31 Jan 2011 7:56 #7653

Maybe somebody can give details on the following one: there's code that writes a longer string into a shorter one using a '(aNUM)' formatting that looks fine at a first glance, but checkmate (or bounds_check) complain about it, most likely with good reason. Short test program:

program test
   implicit none
   character(len=20) :: short
   character(len=50) :: long

   long = '1234567890'
   write(short, '(a20)') long
end program test

Is there a real problem in the code? The intel compiler does not complain about this during compilation or runtime with maximal checkings enabled.

Thanks for any insight.

31 Jan 2011 9:33 #7654
program test 
   implicit none 
   character(len=20) :: short 
   character(len=50) :: long 

   long(1:10) = '1234567890' 
   write(short(1:10), '(a)') long(1:10)

!  or

   short(1:10)=long(1:10)

end program test
31 Jan 2011 10:37 #7655
write(short(1:10), '(a)') long(1:10)

This is pretty much the code the original was changed into, which passes the checkmate tests. But what I'd like to know is if the original code really is buggy, or some insight into why the 'a(10)' isn't enough.

1 Feb 2011 8:26 #7665

The very same code works perfectly fine on XP (v6.0 ftn95 compiler) both in release mode as well as checkmate, and fails on Win7/64bit.

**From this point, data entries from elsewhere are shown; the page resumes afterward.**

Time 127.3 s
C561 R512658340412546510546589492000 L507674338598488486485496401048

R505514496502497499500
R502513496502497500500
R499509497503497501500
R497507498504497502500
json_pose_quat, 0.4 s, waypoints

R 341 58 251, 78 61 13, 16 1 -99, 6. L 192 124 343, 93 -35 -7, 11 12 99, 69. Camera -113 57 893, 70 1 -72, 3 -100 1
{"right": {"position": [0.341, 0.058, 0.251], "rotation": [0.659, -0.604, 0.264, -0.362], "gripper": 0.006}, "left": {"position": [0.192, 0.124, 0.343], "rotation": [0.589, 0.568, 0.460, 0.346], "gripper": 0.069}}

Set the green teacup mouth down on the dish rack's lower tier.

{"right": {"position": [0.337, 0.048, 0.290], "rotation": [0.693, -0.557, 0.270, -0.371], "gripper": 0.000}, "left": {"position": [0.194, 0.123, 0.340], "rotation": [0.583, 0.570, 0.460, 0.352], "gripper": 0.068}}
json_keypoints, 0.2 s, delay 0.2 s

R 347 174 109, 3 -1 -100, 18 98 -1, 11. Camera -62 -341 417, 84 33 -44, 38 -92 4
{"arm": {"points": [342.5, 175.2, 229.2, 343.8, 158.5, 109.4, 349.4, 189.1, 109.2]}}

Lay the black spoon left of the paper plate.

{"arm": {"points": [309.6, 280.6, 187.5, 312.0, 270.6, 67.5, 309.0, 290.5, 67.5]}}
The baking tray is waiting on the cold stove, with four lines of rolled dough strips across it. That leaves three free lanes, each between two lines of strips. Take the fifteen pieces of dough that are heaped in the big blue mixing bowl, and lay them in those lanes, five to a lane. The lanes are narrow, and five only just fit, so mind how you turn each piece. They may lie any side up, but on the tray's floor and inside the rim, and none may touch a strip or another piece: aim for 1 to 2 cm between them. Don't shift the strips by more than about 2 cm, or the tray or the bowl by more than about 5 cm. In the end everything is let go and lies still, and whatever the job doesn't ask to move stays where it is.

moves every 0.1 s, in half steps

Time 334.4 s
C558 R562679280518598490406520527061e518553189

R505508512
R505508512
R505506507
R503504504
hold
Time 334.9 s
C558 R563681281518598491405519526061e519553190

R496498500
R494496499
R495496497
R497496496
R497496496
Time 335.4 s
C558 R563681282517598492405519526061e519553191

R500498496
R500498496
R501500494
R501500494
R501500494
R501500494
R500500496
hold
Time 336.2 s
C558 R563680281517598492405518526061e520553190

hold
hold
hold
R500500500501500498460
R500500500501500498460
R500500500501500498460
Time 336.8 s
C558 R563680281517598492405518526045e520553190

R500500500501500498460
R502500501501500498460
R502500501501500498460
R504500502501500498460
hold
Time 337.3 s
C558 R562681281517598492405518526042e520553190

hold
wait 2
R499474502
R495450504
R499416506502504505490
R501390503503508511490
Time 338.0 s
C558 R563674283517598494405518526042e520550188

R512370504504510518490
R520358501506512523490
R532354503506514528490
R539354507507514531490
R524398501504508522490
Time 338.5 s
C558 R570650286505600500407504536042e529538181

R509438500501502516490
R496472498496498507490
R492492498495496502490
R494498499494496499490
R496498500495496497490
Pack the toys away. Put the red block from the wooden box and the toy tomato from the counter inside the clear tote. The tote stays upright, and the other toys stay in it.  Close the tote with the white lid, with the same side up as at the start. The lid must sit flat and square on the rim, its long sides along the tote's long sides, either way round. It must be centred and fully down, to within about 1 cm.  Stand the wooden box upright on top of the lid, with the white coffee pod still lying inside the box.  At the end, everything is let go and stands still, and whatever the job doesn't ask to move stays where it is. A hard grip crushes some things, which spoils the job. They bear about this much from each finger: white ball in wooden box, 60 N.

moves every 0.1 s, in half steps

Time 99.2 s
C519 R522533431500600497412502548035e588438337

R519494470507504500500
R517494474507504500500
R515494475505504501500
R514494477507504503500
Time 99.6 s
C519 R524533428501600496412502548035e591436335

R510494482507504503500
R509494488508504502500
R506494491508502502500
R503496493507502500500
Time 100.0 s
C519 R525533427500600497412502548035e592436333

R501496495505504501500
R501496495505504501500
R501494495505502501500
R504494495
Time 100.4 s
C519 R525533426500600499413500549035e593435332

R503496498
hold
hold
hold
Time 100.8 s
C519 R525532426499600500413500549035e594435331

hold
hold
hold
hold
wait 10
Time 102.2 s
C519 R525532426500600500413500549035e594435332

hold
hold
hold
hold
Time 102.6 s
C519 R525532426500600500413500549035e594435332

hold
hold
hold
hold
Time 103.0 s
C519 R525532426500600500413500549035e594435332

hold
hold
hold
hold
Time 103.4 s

Further there is some pretty bad memory corruption due to this in some larger application (well-tested under XP and fails in semi-random manner when the non-cropped string is passed to write, and works fine when something like long(1:10) is used instead).

So this is most likely a bug in the ftn95 library.

2 Feb 2011 12:20 #7673

The original code looks wrong to me. The variable 'long' is 50 characters long. You set the first 10 characters to something and the remaining 40 characters to blank (spaces). That is what the assignment does. It always did this in Fortran 77 and it hasn't changed in Fortran 95.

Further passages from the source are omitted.